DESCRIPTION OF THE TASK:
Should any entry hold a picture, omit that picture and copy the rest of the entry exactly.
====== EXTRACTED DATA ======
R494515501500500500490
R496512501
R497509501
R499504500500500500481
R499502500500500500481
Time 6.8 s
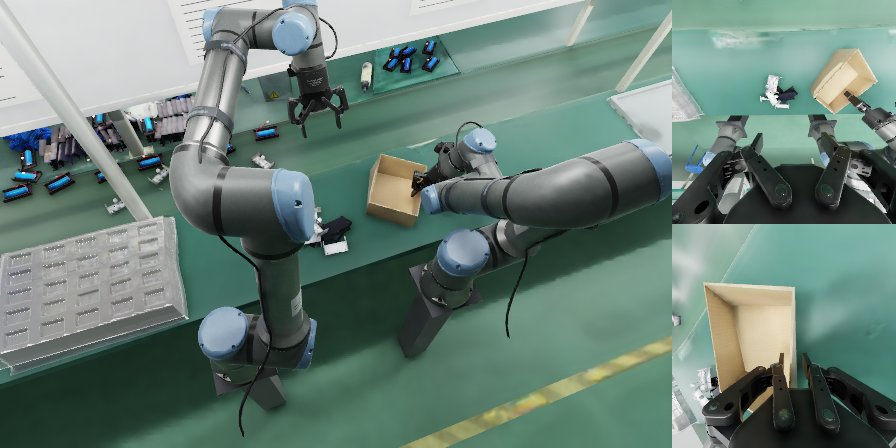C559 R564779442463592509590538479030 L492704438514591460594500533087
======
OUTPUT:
R494515501500500500490
R496512501
R497509501
R499504500500500500481
R499502500500500500481
Time 6.8 s
C559 R564779442463592509590538479030 L492704438514591460594500533087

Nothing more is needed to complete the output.